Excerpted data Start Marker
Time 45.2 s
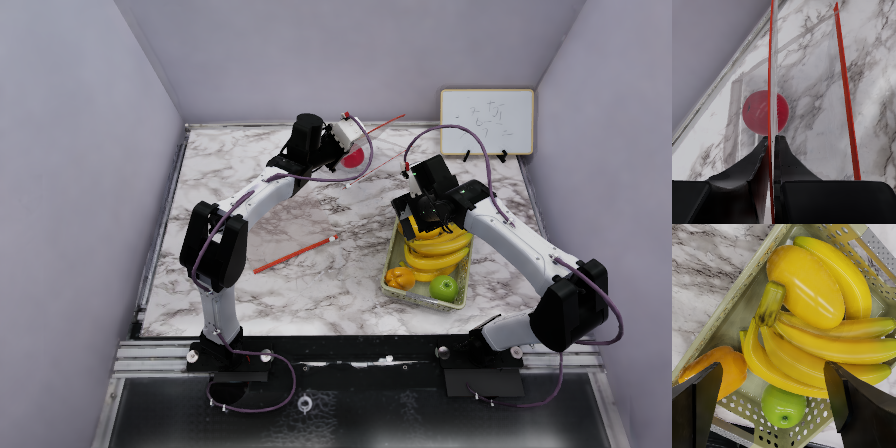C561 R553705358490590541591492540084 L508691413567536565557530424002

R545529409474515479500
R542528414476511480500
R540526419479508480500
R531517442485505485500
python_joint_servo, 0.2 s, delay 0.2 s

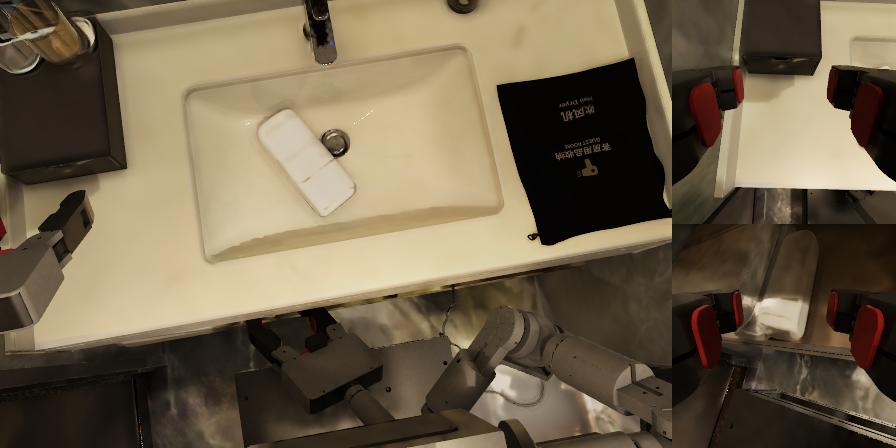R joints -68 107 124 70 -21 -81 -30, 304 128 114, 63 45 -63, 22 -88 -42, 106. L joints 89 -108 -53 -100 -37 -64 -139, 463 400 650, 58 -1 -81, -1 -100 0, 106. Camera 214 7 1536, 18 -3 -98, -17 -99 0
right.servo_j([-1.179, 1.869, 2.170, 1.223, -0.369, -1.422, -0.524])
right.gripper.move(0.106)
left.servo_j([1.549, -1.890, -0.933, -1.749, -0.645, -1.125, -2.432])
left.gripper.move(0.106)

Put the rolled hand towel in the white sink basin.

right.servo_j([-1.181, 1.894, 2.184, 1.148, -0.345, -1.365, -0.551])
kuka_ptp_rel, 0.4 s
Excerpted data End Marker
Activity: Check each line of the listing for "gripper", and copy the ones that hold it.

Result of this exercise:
right.gripper.move(0.106)
left.gripper.move(0.106)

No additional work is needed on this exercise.